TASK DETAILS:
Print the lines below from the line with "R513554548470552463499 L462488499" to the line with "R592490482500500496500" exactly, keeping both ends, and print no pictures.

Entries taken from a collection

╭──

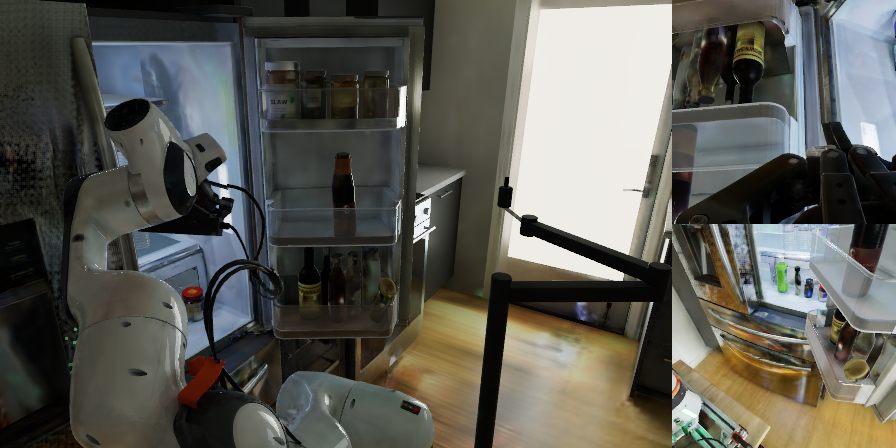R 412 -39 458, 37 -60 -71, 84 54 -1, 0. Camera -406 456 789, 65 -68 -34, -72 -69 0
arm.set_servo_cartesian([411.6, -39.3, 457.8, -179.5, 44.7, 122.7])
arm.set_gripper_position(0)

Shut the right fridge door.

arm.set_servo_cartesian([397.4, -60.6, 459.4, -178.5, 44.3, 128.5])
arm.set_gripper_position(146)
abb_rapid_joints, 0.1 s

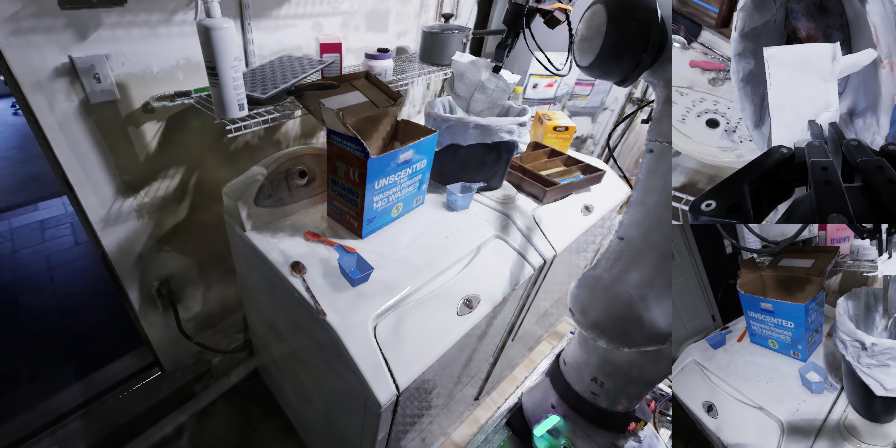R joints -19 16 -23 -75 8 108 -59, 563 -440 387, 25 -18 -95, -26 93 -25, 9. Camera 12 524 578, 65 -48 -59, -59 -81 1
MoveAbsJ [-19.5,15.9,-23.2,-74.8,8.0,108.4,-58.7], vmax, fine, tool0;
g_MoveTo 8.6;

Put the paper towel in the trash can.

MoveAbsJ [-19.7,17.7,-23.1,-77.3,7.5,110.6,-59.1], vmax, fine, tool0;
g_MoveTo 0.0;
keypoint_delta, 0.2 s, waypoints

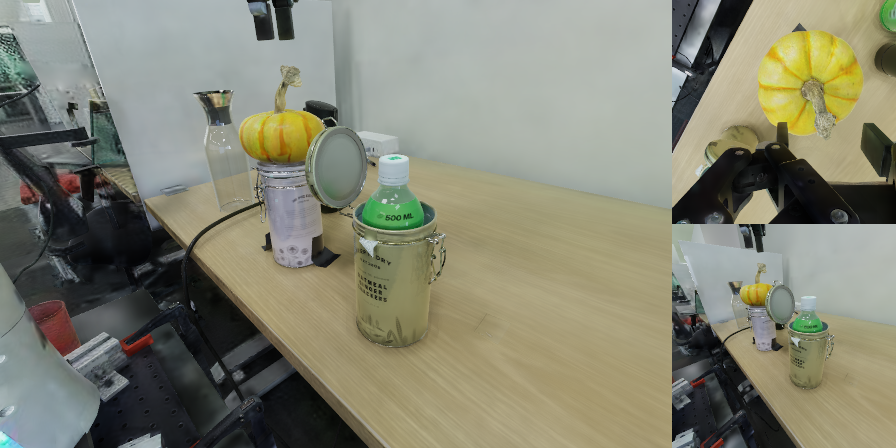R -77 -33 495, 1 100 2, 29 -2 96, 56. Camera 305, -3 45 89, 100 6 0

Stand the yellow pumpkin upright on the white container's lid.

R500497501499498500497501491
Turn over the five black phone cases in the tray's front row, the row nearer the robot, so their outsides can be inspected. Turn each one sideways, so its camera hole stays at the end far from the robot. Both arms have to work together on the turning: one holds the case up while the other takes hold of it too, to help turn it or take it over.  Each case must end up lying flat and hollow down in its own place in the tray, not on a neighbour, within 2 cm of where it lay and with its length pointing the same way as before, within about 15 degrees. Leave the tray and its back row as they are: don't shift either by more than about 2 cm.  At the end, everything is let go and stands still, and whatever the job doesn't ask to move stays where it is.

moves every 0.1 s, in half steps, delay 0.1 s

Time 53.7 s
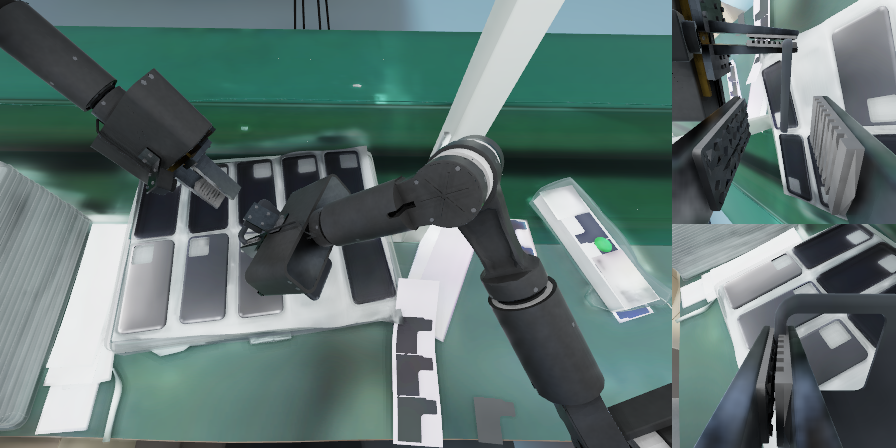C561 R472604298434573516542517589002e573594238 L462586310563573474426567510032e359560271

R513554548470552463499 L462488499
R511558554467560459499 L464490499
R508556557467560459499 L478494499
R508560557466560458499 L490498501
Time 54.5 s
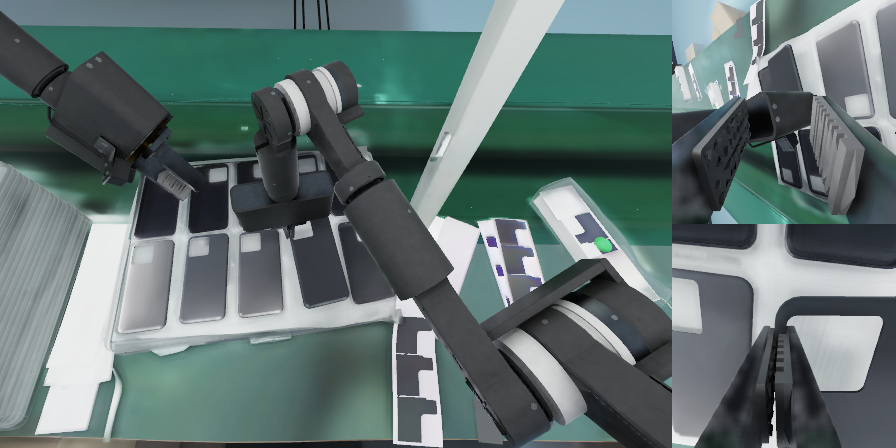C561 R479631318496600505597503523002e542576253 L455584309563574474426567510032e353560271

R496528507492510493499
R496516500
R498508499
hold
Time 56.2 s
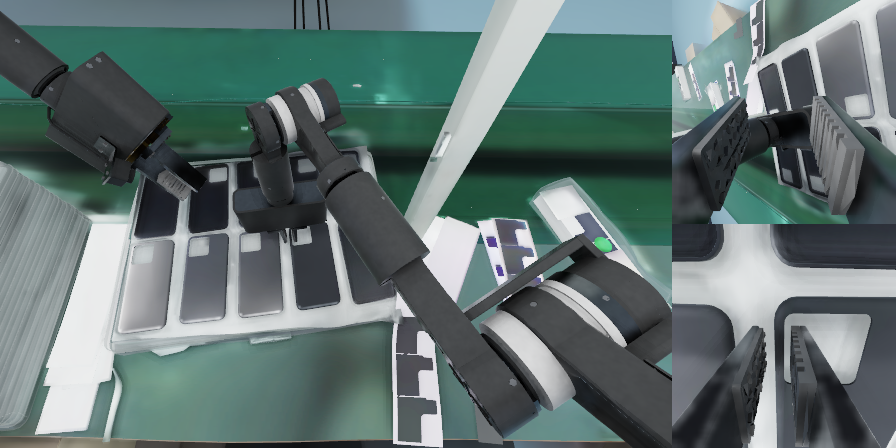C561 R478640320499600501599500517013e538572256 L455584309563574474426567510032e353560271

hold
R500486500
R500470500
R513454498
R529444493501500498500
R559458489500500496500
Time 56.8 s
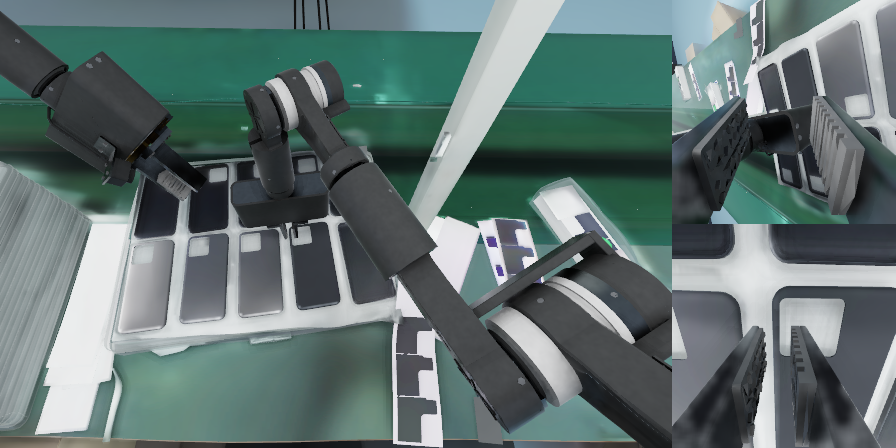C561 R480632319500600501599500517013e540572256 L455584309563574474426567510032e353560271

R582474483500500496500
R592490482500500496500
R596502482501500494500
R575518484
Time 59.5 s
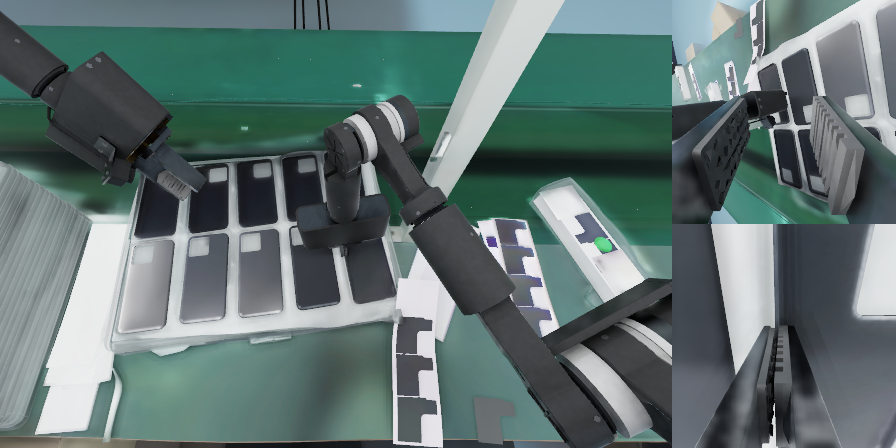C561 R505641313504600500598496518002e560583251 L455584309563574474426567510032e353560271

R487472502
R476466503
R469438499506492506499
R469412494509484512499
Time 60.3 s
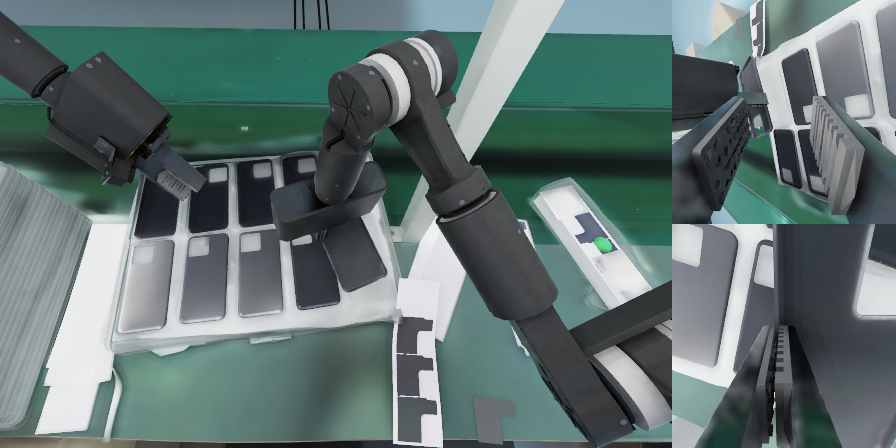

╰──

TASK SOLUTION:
R513554548470552463499 L462488499
R511558554467560459499 L464490499
R508556557467560459499 L478494499
R508560557466560458499 L490498501
Time 54.5 s
C561 R479631318496600505597503523002e542576253 L455584309563574474426567510032e353560271

R496528507492510493499
R496516500
R498508499
hold
Time 56.2 s
C561 R478640320499600501599500517013e538572256 L455584309563574474426567510032e353560271

hold
R500486500
R500470500
R513454498
R529444493501500498500
R559458489500500496500
Time 56.8 s
C561 R480632319500600501599500517013e540572256 L455584309563574474426567510032e353560271

R582474483500500496500
R592490482500500496500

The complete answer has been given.